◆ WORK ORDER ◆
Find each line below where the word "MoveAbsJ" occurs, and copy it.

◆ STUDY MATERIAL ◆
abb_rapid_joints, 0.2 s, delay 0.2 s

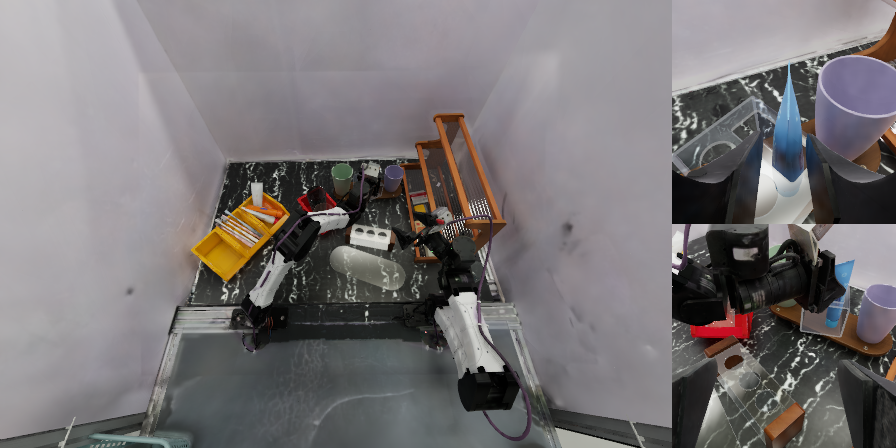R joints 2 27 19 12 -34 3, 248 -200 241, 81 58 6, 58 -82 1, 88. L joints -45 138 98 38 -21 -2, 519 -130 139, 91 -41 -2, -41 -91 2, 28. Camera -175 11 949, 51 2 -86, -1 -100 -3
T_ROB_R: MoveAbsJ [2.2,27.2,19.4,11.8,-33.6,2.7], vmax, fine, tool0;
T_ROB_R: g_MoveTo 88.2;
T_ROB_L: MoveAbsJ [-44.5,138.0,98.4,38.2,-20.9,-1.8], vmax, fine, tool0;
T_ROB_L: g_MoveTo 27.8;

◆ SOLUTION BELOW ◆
T_ROB_R: MoveAbsJ [2.2,27.2,19.4,11.8,-33.6,2.7], vmax, fine, tool0;
T_ROB_L: MoveAbsJ [-44.5,138.0,98.4,38.2,-20.9,-1.8], vmax, fine, tool0;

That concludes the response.